Drury[Reference 2] defines qualitative measures as ‘those factors that cannot be expressed in monetary terms’. From this it follows that ‘qualitative’ does not mean ‘non-numeric’, although it can often be difficult to decide how to convert a ‘qualitative’ issue into a numerical scale.
The example of customer satisfaction from the project based on New Look may help to illustrate this. It goes without saying that customer satisfaction is an important qualitative objective for any organisation. However, what this actually means needs to be clarified. In the suggested solution, the measure is defined as ‘customers in the last month who had bought products in the last six months’. This is not by any means the only way in which customer satisfaction could be measured, but it is relevant and it meets the criteria of being specific (returning customers), measurable (number of customers), realistic (it focuses on a key issue for the business – customers), time bound (within six months). It does not address the requirement to be achievable as this would require specific knowledge of the business. However it follows that ongoing measurement would seek to encourage a continuous improvement in the level of performance achieved. Thus any candidates who made sensible suggestions as to the required level of performance would have been awarded marks.
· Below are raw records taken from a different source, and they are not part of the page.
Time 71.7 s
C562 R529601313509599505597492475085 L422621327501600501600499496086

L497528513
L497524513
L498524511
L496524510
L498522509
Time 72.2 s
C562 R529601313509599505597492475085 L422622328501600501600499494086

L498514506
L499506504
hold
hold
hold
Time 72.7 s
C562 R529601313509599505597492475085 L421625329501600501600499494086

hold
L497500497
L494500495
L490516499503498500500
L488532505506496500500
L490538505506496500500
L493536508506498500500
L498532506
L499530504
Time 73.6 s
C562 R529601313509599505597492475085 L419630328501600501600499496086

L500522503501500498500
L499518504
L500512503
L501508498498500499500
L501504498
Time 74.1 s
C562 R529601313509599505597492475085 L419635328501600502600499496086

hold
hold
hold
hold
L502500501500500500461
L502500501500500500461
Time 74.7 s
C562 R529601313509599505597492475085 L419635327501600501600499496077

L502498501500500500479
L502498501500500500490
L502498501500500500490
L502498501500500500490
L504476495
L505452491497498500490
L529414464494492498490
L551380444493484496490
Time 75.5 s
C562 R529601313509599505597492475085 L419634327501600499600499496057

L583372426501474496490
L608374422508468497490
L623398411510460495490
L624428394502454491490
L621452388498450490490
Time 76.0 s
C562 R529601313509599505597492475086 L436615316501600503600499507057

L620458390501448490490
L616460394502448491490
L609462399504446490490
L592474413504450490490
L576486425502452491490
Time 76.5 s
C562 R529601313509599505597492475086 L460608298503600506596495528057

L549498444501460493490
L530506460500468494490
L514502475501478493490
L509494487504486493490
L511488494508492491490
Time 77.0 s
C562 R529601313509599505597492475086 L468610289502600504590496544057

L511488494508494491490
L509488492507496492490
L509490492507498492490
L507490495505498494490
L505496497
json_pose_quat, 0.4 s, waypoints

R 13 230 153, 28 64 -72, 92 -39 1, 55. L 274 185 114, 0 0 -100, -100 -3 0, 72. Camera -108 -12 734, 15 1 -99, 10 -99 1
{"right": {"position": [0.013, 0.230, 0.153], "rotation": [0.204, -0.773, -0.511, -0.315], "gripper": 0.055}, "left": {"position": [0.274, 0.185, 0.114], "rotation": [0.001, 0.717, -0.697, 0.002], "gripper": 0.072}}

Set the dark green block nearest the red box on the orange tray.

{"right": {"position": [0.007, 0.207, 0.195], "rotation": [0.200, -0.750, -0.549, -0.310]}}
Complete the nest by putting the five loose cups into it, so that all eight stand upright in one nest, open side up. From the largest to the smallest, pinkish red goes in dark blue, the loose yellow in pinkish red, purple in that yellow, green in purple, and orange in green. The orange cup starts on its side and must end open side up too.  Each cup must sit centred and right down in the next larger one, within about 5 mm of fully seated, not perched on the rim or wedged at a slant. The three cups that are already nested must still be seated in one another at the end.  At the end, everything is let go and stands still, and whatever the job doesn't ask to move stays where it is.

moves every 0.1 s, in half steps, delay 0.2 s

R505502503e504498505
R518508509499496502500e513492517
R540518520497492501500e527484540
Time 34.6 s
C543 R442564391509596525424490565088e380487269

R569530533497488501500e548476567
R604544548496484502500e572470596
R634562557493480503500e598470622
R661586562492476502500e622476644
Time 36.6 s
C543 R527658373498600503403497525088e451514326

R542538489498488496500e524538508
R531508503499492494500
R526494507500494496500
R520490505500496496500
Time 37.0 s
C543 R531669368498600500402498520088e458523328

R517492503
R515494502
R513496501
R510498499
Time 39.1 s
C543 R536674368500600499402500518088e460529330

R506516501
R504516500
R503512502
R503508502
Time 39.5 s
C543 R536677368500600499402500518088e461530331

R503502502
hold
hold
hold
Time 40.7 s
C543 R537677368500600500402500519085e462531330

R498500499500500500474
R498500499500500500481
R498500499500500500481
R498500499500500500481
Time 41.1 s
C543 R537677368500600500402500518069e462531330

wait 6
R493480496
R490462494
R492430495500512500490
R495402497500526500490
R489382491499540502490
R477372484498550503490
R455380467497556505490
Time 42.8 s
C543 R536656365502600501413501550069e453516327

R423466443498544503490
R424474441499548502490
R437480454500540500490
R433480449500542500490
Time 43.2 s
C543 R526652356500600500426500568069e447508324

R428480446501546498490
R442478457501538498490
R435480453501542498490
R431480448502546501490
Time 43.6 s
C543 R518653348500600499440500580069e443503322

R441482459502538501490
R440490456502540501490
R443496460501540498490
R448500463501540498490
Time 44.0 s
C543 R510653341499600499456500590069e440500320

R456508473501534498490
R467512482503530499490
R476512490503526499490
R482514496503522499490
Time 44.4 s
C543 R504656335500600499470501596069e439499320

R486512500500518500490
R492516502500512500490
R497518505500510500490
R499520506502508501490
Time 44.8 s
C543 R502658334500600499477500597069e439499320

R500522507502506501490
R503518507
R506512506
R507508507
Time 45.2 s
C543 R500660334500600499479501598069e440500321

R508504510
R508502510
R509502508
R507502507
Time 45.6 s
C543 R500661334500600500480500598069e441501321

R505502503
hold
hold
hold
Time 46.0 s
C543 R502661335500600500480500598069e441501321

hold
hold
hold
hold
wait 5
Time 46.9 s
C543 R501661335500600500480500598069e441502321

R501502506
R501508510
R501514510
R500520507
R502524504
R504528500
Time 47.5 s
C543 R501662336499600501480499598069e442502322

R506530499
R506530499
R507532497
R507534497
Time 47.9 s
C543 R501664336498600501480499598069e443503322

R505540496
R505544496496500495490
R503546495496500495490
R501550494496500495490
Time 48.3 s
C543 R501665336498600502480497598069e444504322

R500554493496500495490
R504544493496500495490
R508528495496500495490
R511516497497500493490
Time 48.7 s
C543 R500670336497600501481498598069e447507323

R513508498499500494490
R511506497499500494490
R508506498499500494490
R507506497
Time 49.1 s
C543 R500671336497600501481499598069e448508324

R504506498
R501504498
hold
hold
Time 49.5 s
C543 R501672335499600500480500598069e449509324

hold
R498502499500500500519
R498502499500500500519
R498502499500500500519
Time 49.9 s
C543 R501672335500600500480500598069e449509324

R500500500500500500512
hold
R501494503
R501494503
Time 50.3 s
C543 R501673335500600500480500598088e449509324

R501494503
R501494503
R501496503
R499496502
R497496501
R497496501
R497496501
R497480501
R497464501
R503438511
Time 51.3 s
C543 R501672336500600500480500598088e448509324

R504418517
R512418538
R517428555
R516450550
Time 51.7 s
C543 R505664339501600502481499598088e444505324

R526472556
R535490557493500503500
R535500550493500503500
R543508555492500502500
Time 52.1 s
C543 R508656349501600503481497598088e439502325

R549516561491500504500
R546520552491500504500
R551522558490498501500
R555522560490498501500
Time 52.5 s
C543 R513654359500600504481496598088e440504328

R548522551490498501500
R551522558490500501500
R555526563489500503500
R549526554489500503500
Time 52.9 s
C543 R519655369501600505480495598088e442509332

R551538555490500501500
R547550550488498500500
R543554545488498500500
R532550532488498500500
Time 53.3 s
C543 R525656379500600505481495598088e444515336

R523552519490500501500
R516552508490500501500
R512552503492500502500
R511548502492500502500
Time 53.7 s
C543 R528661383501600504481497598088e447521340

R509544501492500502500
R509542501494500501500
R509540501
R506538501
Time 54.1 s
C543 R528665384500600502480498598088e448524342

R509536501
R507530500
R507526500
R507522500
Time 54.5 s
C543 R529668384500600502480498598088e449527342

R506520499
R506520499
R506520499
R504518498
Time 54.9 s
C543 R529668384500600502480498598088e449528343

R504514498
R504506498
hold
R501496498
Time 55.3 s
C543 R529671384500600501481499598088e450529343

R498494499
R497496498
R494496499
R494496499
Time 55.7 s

What techniques could be used?
The purpose of this article is to place performance measurement in context, rather than to examine specific techniques, which will be discussed in future articles. However, candidates should note that much of the discussion in this article refers to the opportunity for expanded analysis provided by the project. When performance measurement is assessed in the exam, a demonstration of the ability to apply a technique will usually be required. Such a question will invariably include the need to discuss how the results of a technique should be applied, but such discussion will naturally be limited by the time constrained nature of an exam.
Candidates should therefore ensure that they understand the purpose, method of calculation, and application of the techniques specifically referred to in the Syllabus and Study Guide. Key points for performance measurement:
- consider the context
- select measures related to objectives
- justify your measures
- specify your measures
- include non-financial/qualitative measures.
Ronnie Patton is examiner for Module A
References
1 Kaplan, R S and Atkinson, A A, Advanced Management Accounting, Prentice Hall, 1998.
2 Drury, C, Management and Cost Accounting, sixth edn, Thompson, 2004.